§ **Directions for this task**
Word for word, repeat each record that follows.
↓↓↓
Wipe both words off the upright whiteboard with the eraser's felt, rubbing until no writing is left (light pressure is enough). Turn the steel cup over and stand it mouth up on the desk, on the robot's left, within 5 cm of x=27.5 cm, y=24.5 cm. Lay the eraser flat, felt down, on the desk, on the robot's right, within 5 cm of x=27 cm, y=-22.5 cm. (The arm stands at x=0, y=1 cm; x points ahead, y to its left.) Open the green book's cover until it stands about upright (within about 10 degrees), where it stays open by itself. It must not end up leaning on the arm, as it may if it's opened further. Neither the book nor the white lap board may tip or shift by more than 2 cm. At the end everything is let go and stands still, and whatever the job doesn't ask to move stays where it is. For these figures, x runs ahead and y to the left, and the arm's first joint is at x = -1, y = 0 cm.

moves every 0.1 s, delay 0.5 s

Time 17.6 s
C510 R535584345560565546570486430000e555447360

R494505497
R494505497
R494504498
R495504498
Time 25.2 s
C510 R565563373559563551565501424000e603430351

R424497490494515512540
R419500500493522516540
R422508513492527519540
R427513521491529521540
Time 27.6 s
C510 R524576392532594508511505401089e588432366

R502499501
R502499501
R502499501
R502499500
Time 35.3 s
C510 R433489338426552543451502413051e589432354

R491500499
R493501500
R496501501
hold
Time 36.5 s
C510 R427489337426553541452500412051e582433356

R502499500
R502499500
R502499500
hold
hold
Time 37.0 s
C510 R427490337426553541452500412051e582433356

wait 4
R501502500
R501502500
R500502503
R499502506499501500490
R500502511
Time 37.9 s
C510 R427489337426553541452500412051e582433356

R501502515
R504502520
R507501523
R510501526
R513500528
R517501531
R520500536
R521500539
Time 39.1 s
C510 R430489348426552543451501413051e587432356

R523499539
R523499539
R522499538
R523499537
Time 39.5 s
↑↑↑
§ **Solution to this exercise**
Wipe both words off the upright whiteboard with the eraser's felt, rubbing until no writing is left (light pressure is enough). Turn the steel cup over and stand it mouth up on the desk, on the robot's left, within 5 cm of x=27.5 cm, y=24.5 cm. Lay the eraser flat, felt down, on the desk, on the robot's right, within 5 cm of x=27 cm, y=-22.5 cm. (The arm stands at x=0, y=1 cm; x points ahead, y to its left.) Open the green book's cover until it stands about upright (within about 10 degrees), where it stays open by itself. It must not end up leaning on the arm, as it may if it's opened further. Neither the book nor the white lap board may tip or shift by more than 2 cm. At the end everything is let go and stands still, and whatever the job doesn't ask to move stays where it is. For these figures, x runs ahead and y to the left, and the arm's first joint is at x = -1, y = 0 cm.

moves every 0.1 s, delay 0.5 s

Time 17.6 s
C510 R535584345560565546570486430000e555447360

R494505497
R494505497
R494504498
R495504498
Time 25.2 s
C510 R565563373559563551565501424000e603430351

R424497490494515512540
R419500500493522516540
R422508513492527519540
R427513521491529521540
Time 27.6 s
C510 R524576392532594508511505401089e588432366

R502499501
R502499501
R502499501
R502499500
Time 35.3 s
C510 R433489338426552543451502413051e589432354

R491500499
R493501500
R496501501
hold
Time 36.5 s
C510 R427489337426553541452500412051e582433356

R502499500
R502499500
R502499500
hold
hold
Time 37.0 s
C510 R427490337426553541452500412051e582433356

wait 4
R501502500
R501502500
R500502503
R499502506499501500490
R500502511
Time 37.9 s
C510 R427489337426553541452500412051e582433356

R501502515
R504502520
R507501523
R510501526
R513500528
R517501531
R520500536
R521500539
Time 39.1 s
C510 R430489348426552543451501413051e587432356

R523499539
R523499539
R522499538
R523499537
Time 39.5 s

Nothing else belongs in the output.